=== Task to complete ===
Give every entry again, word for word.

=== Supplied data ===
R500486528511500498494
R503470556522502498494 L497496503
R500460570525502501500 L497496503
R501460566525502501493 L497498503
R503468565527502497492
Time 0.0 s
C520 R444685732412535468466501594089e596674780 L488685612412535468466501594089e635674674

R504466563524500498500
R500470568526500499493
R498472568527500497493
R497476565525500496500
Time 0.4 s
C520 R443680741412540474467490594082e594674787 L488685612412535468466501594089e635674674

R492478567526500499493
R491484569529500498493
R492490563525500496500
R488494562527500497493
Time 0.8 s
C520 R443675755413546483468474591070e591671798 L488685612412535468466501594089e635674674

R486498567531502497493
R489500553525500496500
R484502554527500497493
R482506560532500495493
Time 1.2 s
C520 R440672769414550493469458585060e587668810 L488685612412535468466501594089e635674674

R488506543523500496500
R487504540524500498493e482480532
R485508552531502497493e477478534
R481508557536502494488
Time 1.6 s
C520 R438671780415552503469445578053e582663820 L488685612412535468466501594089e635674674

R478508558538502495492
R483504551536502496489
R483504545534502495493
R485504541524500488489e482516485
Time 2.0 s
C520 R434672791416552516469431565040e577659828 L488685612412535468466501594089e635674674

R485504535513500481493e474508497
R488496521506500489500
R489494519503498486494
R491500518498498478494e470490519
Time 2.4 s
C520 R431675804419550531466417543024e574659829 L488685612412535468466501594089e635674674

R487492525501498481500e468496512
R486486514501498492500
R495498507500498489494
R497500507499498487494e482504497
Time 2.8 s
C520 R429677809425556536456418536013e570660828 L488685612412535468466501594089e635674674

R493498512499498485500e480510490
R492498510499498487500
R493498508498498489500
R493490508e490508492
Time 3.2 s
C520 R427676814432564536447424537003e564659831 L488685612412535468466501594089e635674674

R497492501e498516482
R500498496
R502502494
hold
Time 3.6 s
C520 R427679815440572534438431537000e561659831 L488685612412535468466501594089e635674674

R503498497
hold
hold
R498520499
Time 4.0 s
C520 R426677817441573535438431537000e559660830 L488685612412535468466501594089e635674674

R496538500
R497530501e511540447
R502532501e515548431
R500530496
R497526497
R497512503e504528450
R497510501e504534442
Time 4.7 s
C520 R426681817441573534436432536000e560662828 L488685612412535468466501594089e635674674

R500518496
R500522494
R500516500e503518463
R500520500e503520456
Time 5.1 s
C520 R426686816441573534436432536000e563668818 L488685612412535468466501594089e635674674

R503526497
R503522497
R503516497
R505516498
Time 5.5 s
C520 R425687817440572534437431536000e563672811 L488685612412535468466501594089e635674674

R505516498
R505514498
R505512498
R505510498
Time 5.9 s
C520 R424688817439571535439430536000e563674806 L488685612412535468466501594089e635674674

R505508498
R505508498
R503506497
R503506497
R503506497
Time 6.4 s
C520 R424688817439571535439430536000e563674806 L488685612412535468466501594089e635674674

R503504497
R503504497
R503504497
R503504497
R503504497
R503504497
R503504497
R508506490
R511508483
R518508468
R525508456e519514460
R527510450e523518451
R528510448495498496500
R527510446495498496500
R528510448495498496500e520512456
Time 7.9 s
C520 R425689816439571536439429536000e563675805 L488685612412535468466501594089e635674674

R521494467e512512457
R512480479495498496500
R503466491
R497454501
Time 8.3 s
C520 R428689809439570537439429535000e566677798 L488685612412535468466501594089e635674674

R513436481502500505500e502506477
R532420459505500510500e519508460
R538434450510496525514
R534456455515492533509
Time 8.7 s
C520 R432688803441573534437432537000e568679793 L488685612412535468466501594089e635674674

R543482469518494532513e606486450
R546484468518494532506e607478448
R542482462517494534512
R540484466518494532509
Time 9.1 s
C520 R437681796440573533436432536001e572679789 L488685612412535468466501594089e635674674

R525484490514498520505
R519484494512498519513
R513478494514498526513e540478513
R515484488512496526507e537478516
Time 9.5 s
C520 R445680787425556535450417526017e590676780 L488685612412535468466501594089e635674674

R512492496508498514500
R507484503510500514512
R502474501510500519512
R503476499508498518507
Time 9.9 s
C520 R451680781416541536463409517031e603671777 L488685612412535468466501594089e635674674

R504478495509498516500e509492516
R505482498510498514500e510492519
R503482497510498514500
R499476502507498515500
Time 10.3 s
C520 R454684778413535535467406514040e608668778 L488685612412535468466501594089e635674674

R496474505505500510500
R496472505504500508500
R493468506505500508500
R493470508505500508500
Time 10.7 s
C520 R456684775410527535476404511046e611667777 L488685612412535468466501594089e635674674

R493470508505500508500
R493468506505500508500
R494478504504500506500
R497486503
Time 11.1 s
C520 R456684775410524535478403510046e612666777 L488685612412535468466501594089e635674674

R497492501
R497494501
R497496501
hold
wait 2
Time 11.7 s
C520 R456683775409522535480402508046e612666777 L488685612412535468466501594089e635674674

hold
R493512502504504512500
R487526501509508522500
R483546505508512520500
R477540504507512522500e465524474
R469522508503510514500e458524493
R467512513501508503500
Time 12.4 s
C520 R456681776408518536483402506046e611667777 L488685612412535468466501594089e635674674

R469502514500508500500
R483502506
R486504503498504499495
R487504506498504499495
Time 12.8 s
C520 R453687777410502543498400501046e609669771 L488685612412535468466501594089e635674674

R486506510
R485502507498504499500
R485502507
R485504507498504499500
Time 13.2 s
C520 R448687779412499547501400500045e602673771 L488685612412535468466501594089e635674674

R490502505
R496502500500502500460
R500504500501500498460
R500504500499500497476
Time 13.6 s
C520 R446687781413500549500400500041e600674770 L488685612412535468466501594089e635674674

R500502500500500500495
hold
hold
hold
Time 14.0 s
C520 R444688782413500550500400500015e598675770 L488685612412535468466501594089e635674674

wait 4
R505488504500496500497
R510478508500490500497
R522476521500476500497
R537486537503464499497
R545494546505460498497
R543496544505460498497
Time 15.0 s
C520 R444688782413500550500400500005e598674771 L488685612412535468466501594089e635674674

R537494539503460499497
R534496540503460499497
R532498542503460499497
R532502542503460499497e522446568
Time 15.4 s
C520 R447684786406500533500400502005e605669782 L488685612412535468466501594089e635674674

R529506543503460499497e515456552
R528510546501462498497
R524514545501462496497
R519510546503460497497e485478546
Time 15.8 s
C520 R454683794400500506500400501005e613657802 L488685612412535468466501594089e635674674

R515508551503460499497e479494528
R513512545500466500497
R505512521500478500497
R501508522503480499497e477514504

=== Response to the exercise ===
R500486528511500498494
R503470556522502498494 L497496503
R500460570525502501500 L497496503
R501460566525502501493 L497498503
R503468565527502497492
Time 0.0 s
C520 R444685732412535468466501594089e596674780 L488685612412535468466501594089e635674674

R504466563524500498500
R500470568526500499493
R498472568527500497493
R497476565525500496500
Time 0.4 s
C520 R443680741412540474467490594082e594674787 L488685612412535468466501594089e635674674

R492478567526500499493
R491484569529500498493
R492490563525500496500
R488494562527500497493
Time 0.8 s
C520 R443675755413546483468474591070e591671798 L488685612412535468466501594089e635674674

R486498567531502497493
R489500553525500496500
R484502554527500497493
R482506560532500495493
Time 1.2 s
C520 R440672769414550493469458585060e587668810 L488685612412535468466501594089e635674674

R488506543523500496500
R487504540524500498493e482480532
R485508552531502497493e477478534
R481508557536502494488
Time 1.6 s
C520 R438671780415552503469445578053e582663820 L488685612412535468466501594089e635674674

R478508558538502495492
R483504551536502496489
R483504545534502495493
R485504541524500488489e482516485
Time 2.0 s
C520 R434672791416552516469431565040e577659828 L488685612412535468466501594089e635674674

R485504535513500481493e474508497
R488496521506500489500
R489494519503498486494
R491500518498498478494e470490519
Time 2.4 s
C520 R431675804419550531466417543024e574659829 L488685612412535468466501594089e635674674

R487492525501498481500e468496512
R486486514501498492500
R495498507500498489494
R497500507499498487494e482504497
Time 2.8 s
C520 R429677809425556536456418536013e570660828 L488685612412535468466501594089e635674674

R493498512499498485500e480510490
R492498510499498487500
R493498508498498489500
R493490508e490508492
Time 3.2 s
C520 R427676814432564536447424537003e564659831 L488685612412535468466501594089e635674674

R497492501e498516482
R500498496
R502502494
hold
Time 3.6 s
C520 R427679815440572534438431537000e561659831 L488685612412535468466501594089e635674674

R503498497
hold
hold
R498520499
Time 4.0 s
C520 R426677817441573535438431537000e559660830 L488685612412535468466501594089e635674674

R496538500
R497530501e511540447
R502532501e515548431
R500530496
R497526497
R497512503e504528450
R497510501e504534442
Time 4.7 s
C520 R426681817441573534436432536000e560662828 L488685612412535468466501594089e635674674

R500518496
R500522494
R500516500e503518463
R500520500e503520456
Time 5.1 s
C520 R426686816441573534436432536000e563668818 L488685612412535468466501594089e635674674

R503526497
R503522497
R503516497
R505516498
Time 5.5 s
C520 R425687817440572534437431536000e563672811 L488685612412535468466501594089e635674674

R505516498
R505514498
R505512498
R505510498
Time 5.9 s
C520 R424688817439571535439430536000e563674806 L488685612412535468466501594089e635674674

R505508498
R505508498
R503506497
R503506497
R503506497
Time 6.4 s
C520 R424688817439571535439430536000e563674806 L488685612412535468466501594089e635674674

R503504497
R503504497
R503504497
R503504497
R503504497
R503504497
R503504497
R508506490
R511508483
R518508468
R525508456e519514460
R527510450e523518451
R528510448495498496500
R527510446495498496500
R528510448495498496500e520512456
Time 7.9 s
C520 R425689816439571536439429536000e563675805 L488685612412535468466501594089e635674674

R521494467e512512457
R512480479495498496500
R503466491
R497454501
Time 8.3 s
C520 R428689809439570537439429535000e566677798 L488685612412535468466501594089e635674674

R513436481502500505500e502506477
R532420459505500510500e519508460
R538434450510496525514
R534456455515492533509
Time 8.7 s
C520 R432688803441573534437432537000e568679793 L488685612412535468466501594089e635674674

R543482469518494532513e606486450
R546484468518494532506e607478448
R542482462517494534512
R540484466518494532509
Time 9.1 s
C520 R437681796440573533436432536001e572679789 L488685612412535468466501594089e635674674

R525484490514498520505
R519484494512498519513
R513478494514498526513e540478513
R515484488512496526507e537478516
Time 9.5 s
C520 R445680787425556535450417526017e590676780 L488685612412535468466501594089e635674674

R512492496508498514500
R507484503510500514512
R502474501510500519512
R503476499508498518507
Time 9.9 s
C520 R451680781416541536463409517031e603671777 L488685612412535468466501594089e635674674

R504478495509498516500e509492516
R505482498510498514500e510492519
R503482497510498514500
R499476502507498515500
Time 10.3 s
C520 R454684778413535535467406514040e608668778 L488685612412535468466501594089e635674674

R496474505505500510500
R496472505504500508500
R493468506505500508500
R493470508505500508500
Time 10.7 s
C520 R456684775410527535476404511046e611667777 L488685612412535468466501594089e635674674

R493470508505500508500
R493468506505500508500
R494478504504500506500
R497486503
Time 11.1 s
C520 R456684775410524535478403510046e612666777 L488685612412535468466501594089e635674674

R497492501
R497494501
R497496501
hold
wait 2
Time 11.7 s
C520 R456683775409522535480402508046e612666777 L488685612412535468466501594089e635674674

hold
R493512502504504512500
R487526501509508522500
R483546505508512520500
R477540504507512522500e465524474
R469522508503510514500e458524493
R467512513501508503500
Time 12.4 s
C520 R456681776408518536483402506046e611667777 L488685612412535468466501594089e635674674

R469502514500508500500
R483502506
R486504503498504499495
R487504506498504499495
Time 12.8 s
C520 R453687777410502543498400501046e609669771 L488685612412535468466501594089e635674674

R486506510
R485502507498504499500
R485502507
R485504507498504499500
Time 13.2 s
C520 R448687779412499547501400500045e602673771 L488685612412535468466501594089e635674674

R490502505
R496502500500502500460
R500504500501500498460
R500504500499500497476
Time 13.6 s
C520 R446687781413500549500400500041e600674770 L488685612412535468466501594089e635674674

R500502500500500500495
hold
hold
hold
Time 14.0 s
C520 R444688782413500550500400500015e598675770 L488685612412535468466501594089e635674674

wait 4
R505488504500496500497
R510478508500490500497
R522476521500476500497
R537486537503464499497
R545494546505460498497
R543496544505460498497
Time 15.0 s
C520 R444688782413500550500400500005e598674771 L488685612412535468466501594089e635674674

R537494539503460499497
R534496540503460499497
R532498542503460499497
R532502542503460499497e522446568
Time 15.4 s
C520 R447684786406500533500400502005e605669782 L488685612412535468466501594089e635674674

R529506543503460499497e515456552
R528510546501462498497
R524514545501462496497
R519510546503460497497e485478546
Time 15.8 s
C520 R454683794400500506500400501005e613657802 L488685612412535468466501594089e635674674

R515508551503460499497e479494528
R513512545500466500497
R505512521500478500497
R501508522503480499497e477514504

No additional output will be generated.